International Feminist Scholars Explore Abrahamic Traditions Patriarchy & Sustainability from an Interdisciplinary Perspective

International Feminist Scholars Explore Abrahamic Traditions Patriarchy & Sustainability from an Interdisciplinary Perspective

International Feminist Scholars Explore Abrahamic Traditions Patriarchy & Sustainability from an Interdisciplinary Perspective

Is nature, the environment, sustainability, and ecology feminist issues?

What is the link between different structures of patriarchy and the damage being done to planet earth?

What solutions can activists working within the different Abrahamic religious and secular traditions bring from a feminist perspective to the pressing environmental and sustainability questions of our time?

The Abrahamic Traditions, Patriarchy & Sustainability workshop, held virtually earlier this spring brought together an interdisciplinary group of international, multi-religious women faculty and scholars with diverse perspectives and worldviews to explore these questions and how the Abrahamic traditions impact human interaction with the environment, and the relationships between gender roles, patriarchal social and political arrangements and sustainability.
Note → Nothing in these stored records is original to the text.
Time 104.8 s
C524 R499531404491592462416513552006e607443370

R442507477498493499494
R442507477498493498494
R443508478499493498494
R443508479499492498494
This idea began as a conversation at the Abrahamic Traditions & Environmental Change workshop in Rhodes, Greece in 2019. With the support of Dr. Daniel Weiner, vice president of Global Affairs, University of Connecticut, these conversations continued with Nawal Ammar, dean of the College of Humanities & Social Sciences, Rowan University, and Hind Ahmed Zaki, assistant professor of Political Science, University of Connecticut and evolved into an interdisciplinary workshop with a focus on women, gender, patriarchal societies, ecofeminism and the environment.
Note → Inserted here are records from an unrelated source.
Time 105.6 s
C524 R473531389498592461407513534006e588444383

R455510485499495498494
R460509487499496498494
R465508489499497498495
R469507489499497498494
The aim of the Abrahamic Traditions, Patriarchy & Sustainability was to engage in cross-disciplinary discussions on the intersection of women’s rights, ecofeminism and how the monotheistic faiths initiated in the Middle East, Judaism, Christianity, and Islam significantly shape cultural traditions, beliefs and perceptions.  More importantly is how a pro-womanist/feminist perspective can contribute and translate those traditions into positive social and ecological action to heal our mother earth.

This collaborative workshop with a global worldview was co-organized by University of Connecticut Abrahamic Program for Academic Collaboration in the MENA Region, Nawal Ammar, Dean of the College of Humanities & Social Sciences at Rowan University, and Hind Ahmed Zaki, Assistant Professor within the Department of Political Science and Literatures, Cultures, and Languages, and the College of Liberal Arts & Sciences at the University of Connecticut.

Faculty and scholars from around the world were invited to address themes broadly related to how women movements within various Abrahamic traditions and institutions contribute new pathways for environmental sustainability, equity, and ecological balance through imagining new ways of organizing the family, work, society, and life on earth.

In a recently released video, below, an international group of scholars share their perspectives on the influences of the patriarchal Abrahamic traditions and the interrelationship between feminism and nature.

“We know the oppression of the environment is also the oppression of women and human rights, whether it’s men or women,” said Nawal Ammar. “Islam is actually environmentally affirming. It has a unique perspective and it’s a relational view with the environment.”

While eco-feminism has been a framework since Françoise d’Eaubonne coined the terms in 1974, its use has been limited within the full spectrum of the Abrahamic religions and more particularly the Middle East/North Africa (MENA) region.  

“What does this correlation between gender and the environment mean? Are we promoting better involvement of women in the strategy to combat climate change,” asked Yousra Abourabi, assistant professor, Universite Internationale de Rabat, Morocco. “Is it understood that an environmentalist approach to public policies can only be conducted if there are also feminist?”

“We know through our scholarship and through our research there is actually a very exciting research agenda emerging when it comes to issues of patriarchy, eco-feminism, and women’s rights within the Abrahamic Traditions and within the larger Middle East,” said Hind Ahmed Zaki, University of Connecticut.